Monday, October 29, 2012

A Year of Mining

I spent most of this year enthralled by a little game called Minecraft.

I downloaded this game just after New Years Day 2012, and ever since then I have been constantly engaged and delighted by it.

When you first play Minecraft, you find yourself in a natural area (blue sky, green grass, trees, water). Your character can break blocks of wood, and dig up blocks of dirt. You soon realize that blocks can be collected. You soon realize that these blocks can be built into other things, which in turn can be used to build yet more things. Finally, you find that night time is fast approaching, and you must seek some shelter. If you are up and about at night, a monster may come to attack you. Or not.

In Minecraft, you can turn off the monsters from appearing. You can, in fact, enter a "creative" mode where you can call up any particular block that you want, and with this capability you can build practically anything. (The blocks in Minecraft are like Lego blocks, and unsurprisingly Minecraft and Lego are building off that similarity.)

There's only one "rule" in Minecraft: you can only sleep at night. Other than that, you can do practically anything that you want. You can run a large farm, you can grow chickens, you can build a boat and travel the ocean, or you can climb the highest mountain, or explore the deepest mine. You can make maps, write in books, make a large railway or dig for gold.

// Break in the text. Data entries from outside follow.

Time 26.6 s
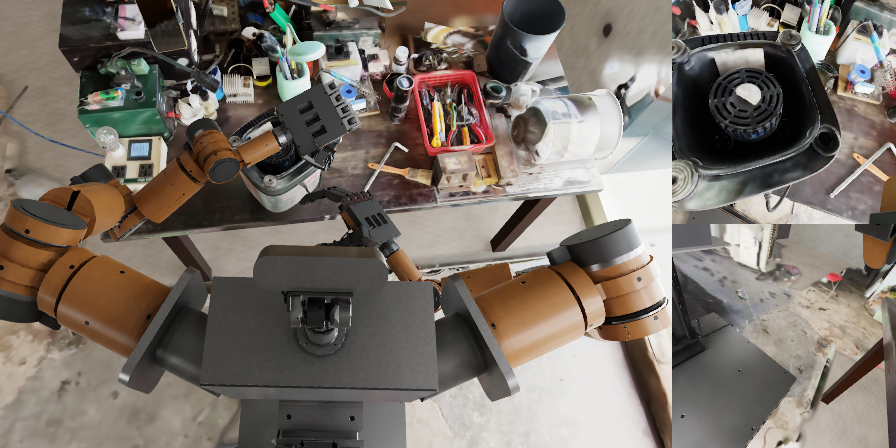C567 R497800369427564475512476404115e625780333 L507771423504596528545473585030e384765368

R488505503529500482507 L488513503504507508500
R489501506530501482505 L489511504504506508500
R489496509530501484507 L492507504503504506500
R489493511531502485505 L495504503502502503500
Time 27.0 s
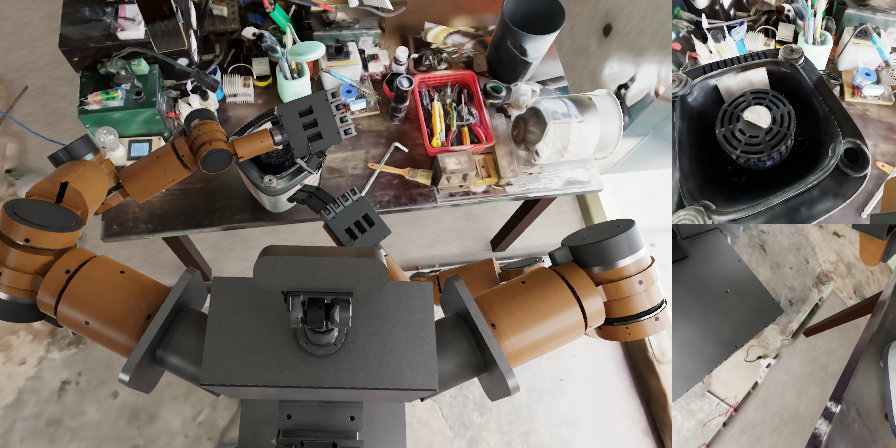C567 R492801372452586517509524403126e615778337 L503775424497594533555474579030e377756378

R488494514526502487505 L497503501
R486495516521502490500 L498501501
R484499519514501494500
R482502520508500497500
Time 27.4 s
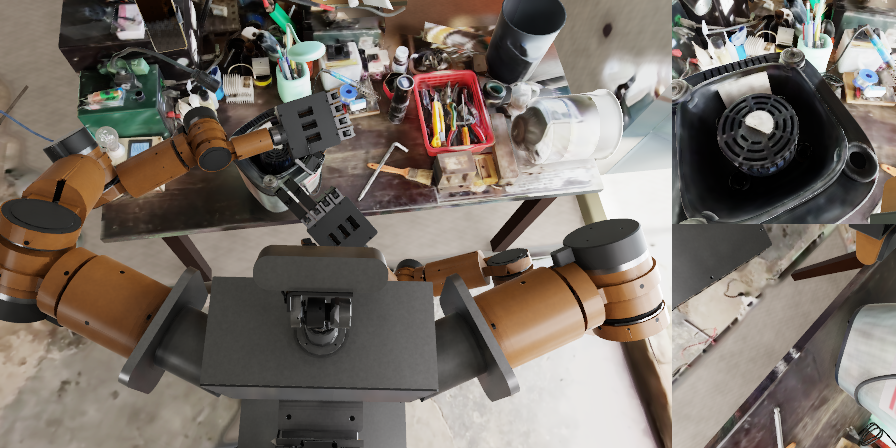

I enjoy exploring Minecraft's seemingly endless world. Unlike most video games that have pre-defined maps or territories, Minecraft generates its world as you enter them. When your character reaches an area you haven't visited yet, the game produces a new territory for you to explore. It can be a desert, a wintry forest, or a vast plains area. It can be rainy, or snowy.

It's a game that caters to your imagination. I love walking around in Minecraft, getting lost, and building small areas so that I can sleep at night. I pretend I'm "the last person on Earth", except I often play with my daughter on our local server. I love exploring abandoned mine shafts, and climbing mountains. I pretend I'm an intrepid explorer. There's no time limit, so I don't have to rush anything.

Most video games are goal-oriented, but in Minecraft, the only goals are those that you set for yourself. Because of this, everyone's attachment to the game becomes deeply personal. Not everyone plays it the same way, and as a result the game becomes a reflection of you instead of a reflection of its creator. Think of Minecraft like a musical instrument: everyone knows the notes, but everyone plays them differently.

To say that it's my favorite video game is an understatement: it's one of the best things in my life.